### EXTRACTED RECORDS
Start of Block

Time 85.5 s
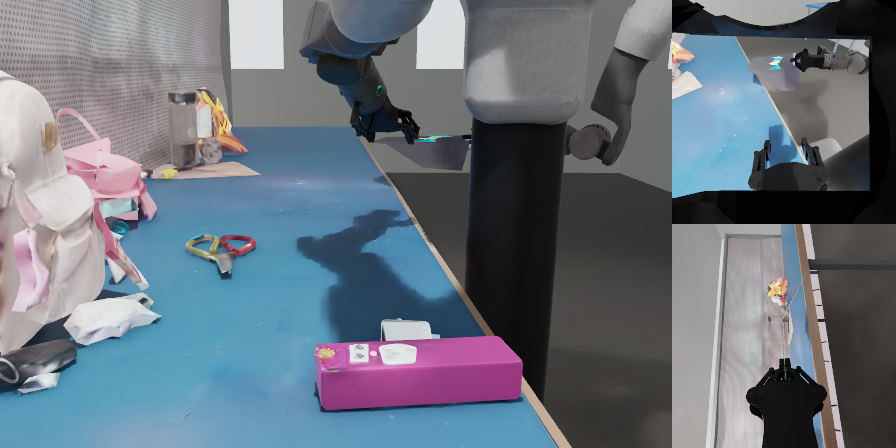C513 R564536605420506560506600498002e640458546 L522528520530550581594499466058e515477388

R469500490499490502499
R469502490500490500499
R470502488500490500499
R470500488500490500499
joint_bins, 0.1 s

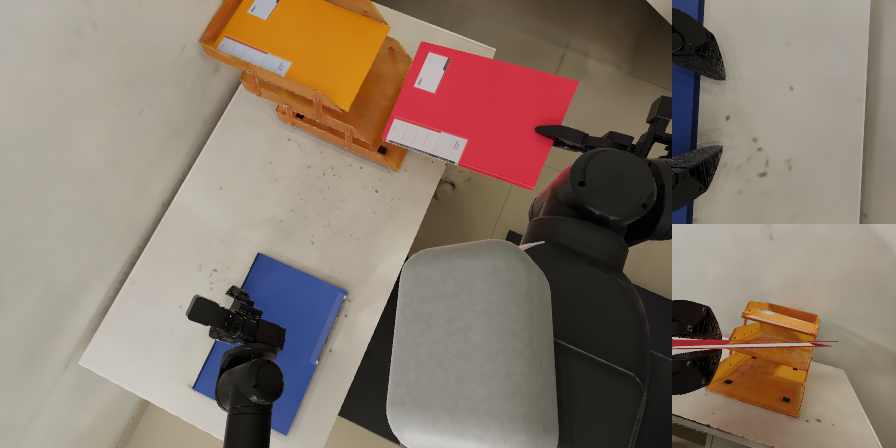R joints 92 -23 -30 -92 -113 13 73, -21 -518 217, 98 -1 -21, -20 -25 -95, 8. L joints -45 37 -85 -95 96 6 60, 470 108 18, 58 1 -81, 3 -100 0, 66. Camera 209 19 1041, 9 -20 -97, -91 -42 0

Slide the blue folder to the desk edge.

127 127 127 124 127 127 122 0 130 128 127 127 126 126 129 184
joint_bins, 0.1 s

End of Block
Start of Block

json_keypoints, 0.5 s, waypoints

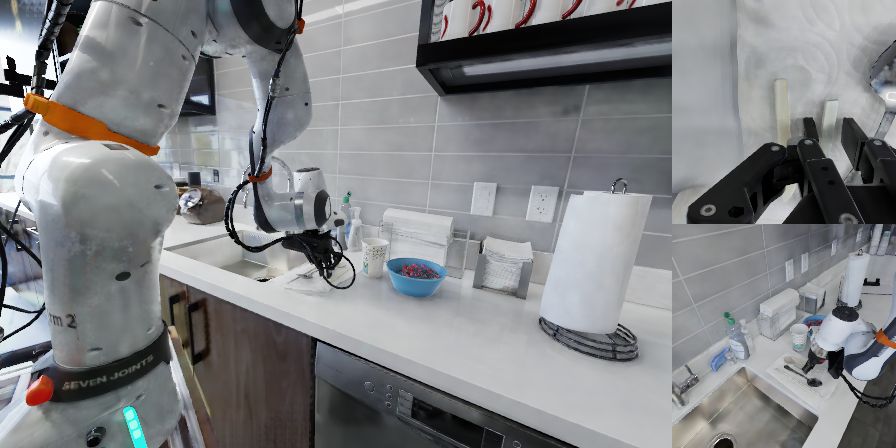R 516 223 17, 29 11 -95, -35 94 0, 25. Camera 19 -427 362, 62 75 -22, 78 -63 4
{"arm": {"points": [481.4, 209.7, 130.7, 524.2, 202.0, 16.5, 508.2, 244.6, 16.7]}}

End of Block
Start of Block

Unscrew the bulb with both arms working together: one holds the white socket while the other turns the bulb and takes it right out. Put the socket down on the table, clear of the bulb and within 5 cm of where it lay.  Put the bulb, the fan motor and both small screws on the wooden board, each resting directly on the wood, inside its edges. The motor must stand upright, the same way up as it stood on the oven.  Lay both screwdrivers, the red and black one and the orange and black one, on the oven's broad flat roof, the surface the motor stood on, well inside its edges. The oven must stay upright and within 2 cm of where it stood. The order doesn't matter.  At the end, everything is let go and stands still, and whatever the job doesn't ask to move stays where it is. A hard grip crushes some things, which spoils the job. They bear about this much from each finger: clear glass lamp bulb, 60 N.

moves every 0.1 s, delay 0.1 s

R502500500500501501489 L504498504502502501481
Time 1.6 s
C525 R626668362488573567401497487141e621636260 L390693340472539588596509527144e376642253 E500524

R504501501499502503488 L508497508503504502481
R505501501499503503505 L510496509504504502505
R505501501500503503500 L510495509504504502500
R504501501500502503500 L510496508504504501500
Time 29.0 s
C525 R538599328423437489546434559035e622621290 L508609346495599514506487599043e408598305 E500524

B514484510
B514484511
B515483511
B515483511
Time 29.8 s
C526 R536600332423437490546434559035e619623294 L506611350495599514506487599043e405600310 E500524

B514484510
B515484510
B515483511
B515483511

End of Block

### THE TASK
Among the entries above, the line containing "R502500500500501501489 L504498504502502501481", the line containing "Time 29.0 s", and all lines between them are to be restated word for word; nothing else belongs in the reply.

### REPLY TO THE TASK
R502500500500501501489 L504498504502502501481
Time 1.6 s
C525 R626668362488573567401497487141e621636260 L390693340472539588596509527144e376642253 E500524

R504501501499502503488 L508497508503504502481
R505501501499503503505 L510496509504504502505
R505501501500503503500 L510495509504504502500
R504501501500502503500 L510496508504504501500
Time 29.0 s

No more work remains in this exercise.